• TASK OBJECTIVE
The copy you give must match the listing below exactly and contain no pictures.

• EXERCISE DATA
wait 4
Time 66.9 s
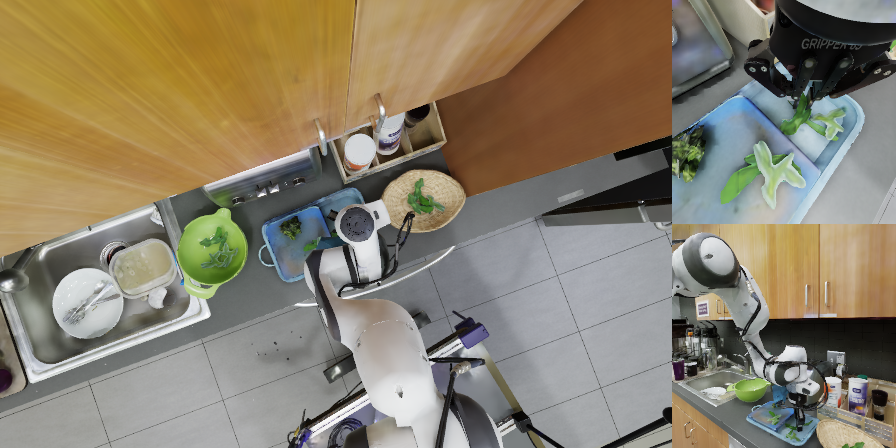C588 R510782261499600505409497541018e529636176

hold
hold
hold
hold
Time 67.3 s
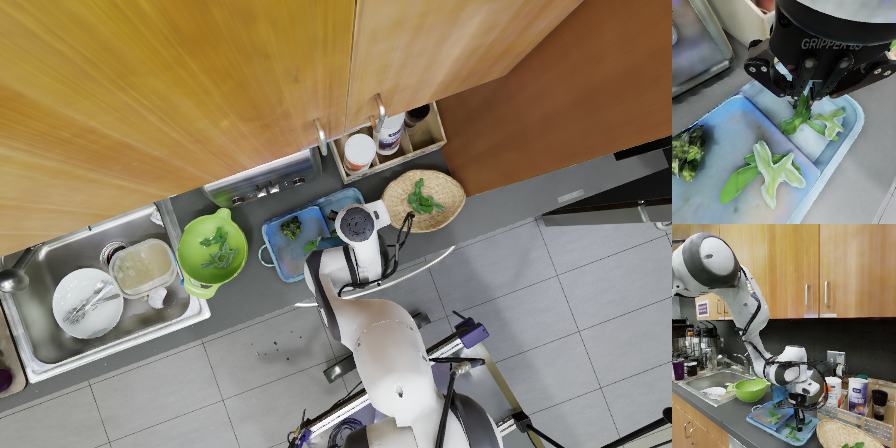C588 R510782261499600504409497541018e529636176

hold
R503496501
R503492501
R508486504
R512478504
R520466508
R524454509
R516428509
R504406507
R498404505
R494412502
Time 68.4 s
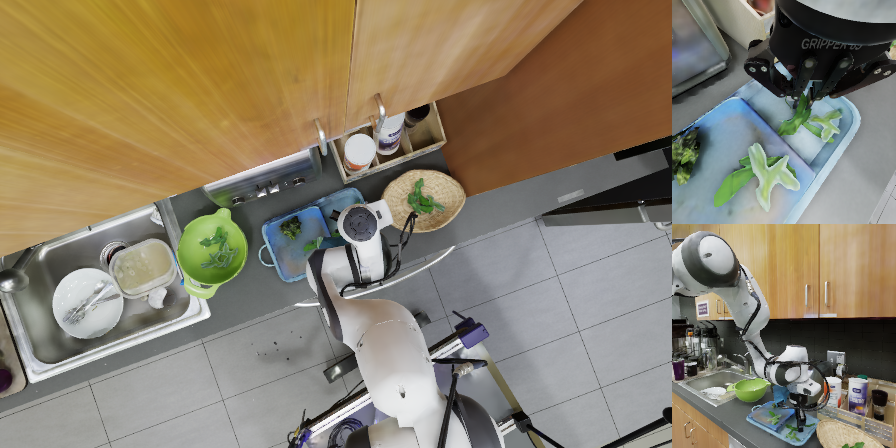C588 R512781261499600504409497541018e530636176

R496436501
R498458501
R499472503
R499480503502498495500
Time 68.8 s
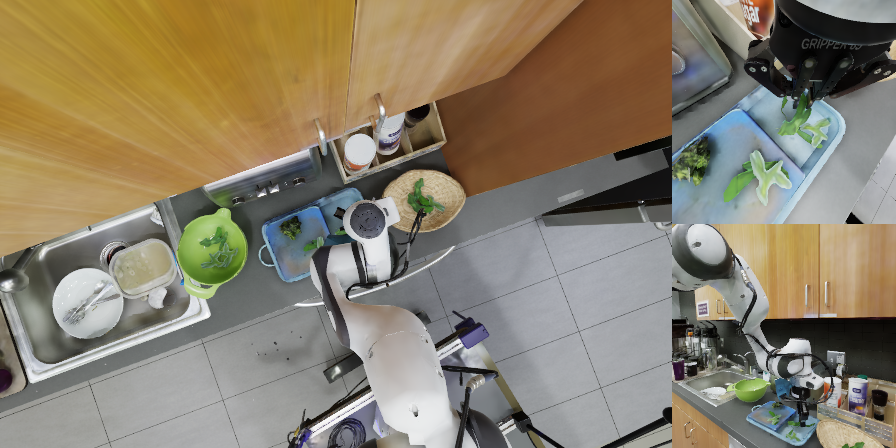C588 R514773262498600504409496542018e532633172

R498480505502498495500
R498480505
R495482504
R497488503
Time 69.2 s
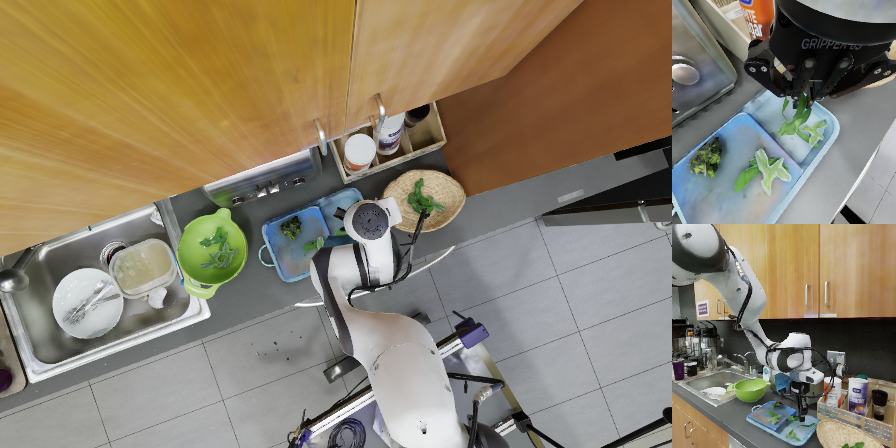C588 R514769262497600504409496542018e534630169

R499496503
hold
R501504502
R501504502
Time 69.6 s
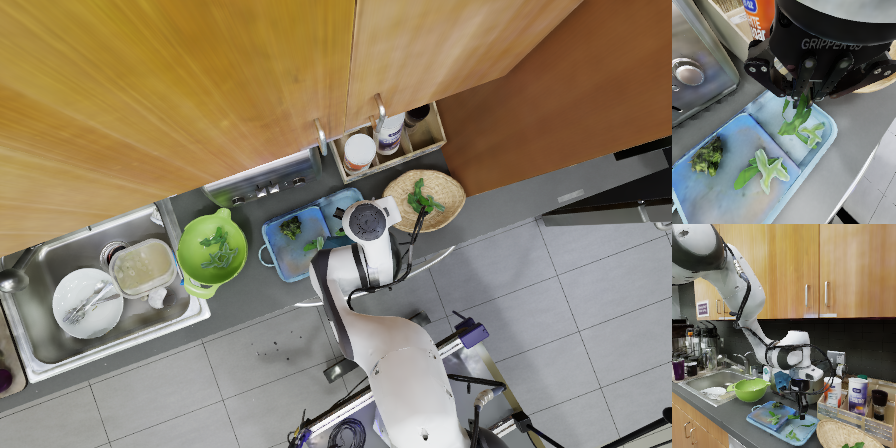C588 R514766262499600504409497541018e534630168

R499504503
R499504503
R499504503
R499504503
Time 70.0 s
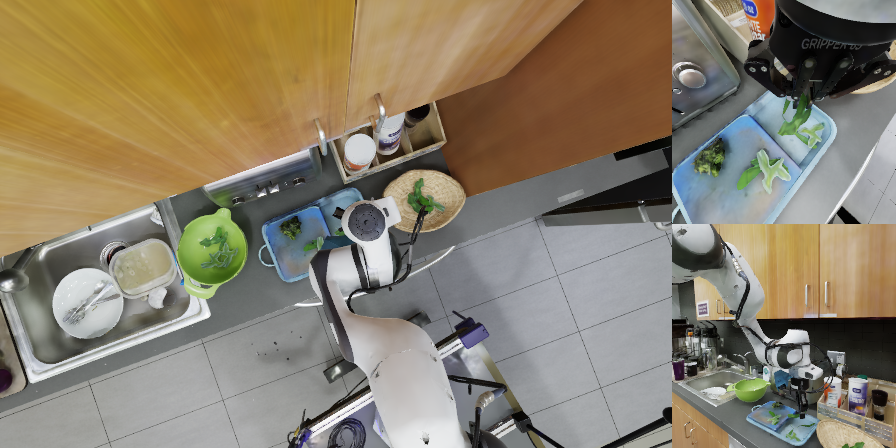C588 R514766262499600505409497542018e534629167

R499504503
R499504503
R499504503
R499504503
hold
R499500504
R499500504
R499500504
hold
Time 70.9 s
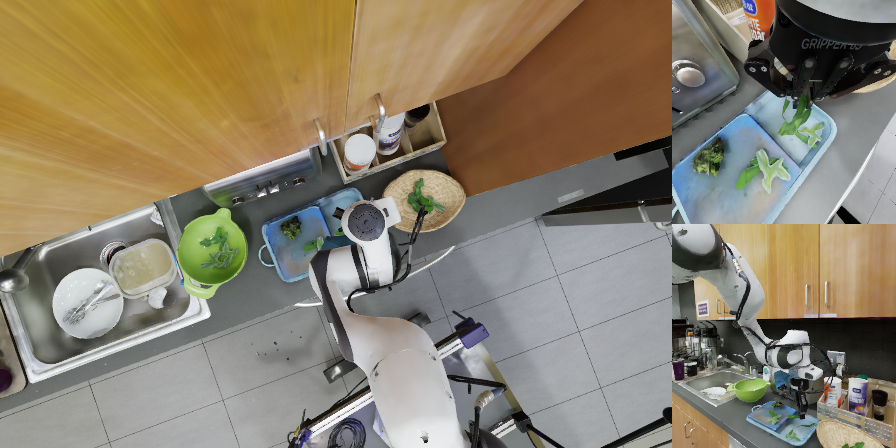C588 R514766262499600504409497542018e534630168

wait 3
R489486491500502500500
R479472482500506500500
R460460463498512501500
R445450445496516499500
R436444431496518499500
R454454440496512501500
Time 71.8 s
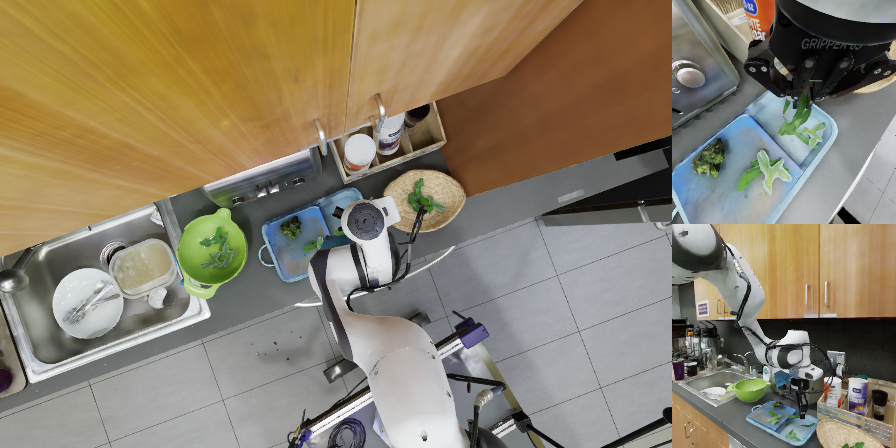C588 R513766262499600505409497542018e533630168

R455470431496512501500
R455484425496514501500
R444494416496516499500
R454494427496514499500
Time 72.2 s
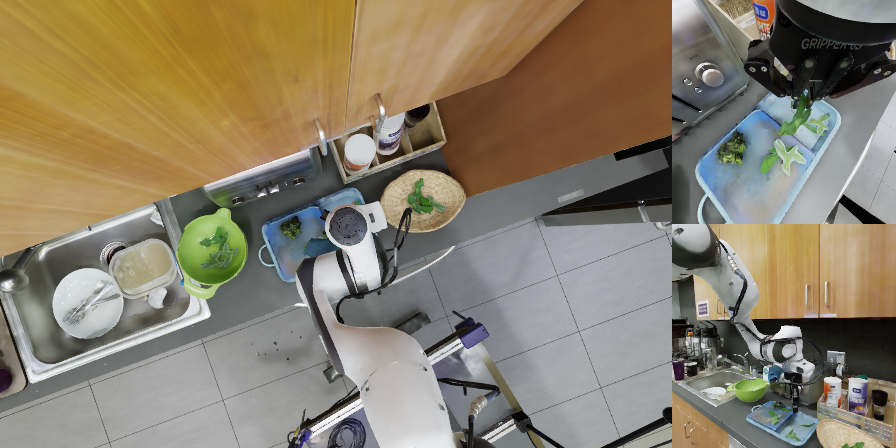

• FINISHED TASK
wait 4
Time 66.9 s
C588 R510782261499600505409497541018e529636176

hold
hold
hold
hold
Time 67.3 s
C588 R510782261499600504409497541018e529636176

hold
R503496501
R503492501
R508486504
R512478504
R520466508
R524454509
R516428509
R504406507
R498404505
R494412502
Time 68.4 s
C588 R512781261499600504409497541018e530636176

R496436501
R498458501
R499472503
R499480503502498495500
Time 68.8 s
C588 R514773262498600504409496542018e532633172

R498480505502498495500
R498480505
R495482504
R497488503
Time 69.2 s
C588 R514769262497600504409496542018e534630169

R499496503
hold
R501504502
R501504502
Time 69.6 s
C588 R514766262499600504409497541018e534630168

R499504503
R499504503
R499504503
R499504503
Time 70.0 s
C588 R514766262499600505409497542018e534629167

R499504503
R499504503
R499504503
R499504503
hold
R499500504
R499500504
R499500504
hold
Time 70.9 s
C588 R514766262499600504409497542018e534630168

wait 3
R489486491500502500500
R479472482500506500500
R460460463498512501500
R445450445496516499500
R436444431496518499500
R454454440496512501500
Time 71.8 s
C588 R513766262499600505409497542018e533630168

R455470431496512501500
R455484425496514501500
R444494416496516499500
R454494427496514499500
Time 72.2 s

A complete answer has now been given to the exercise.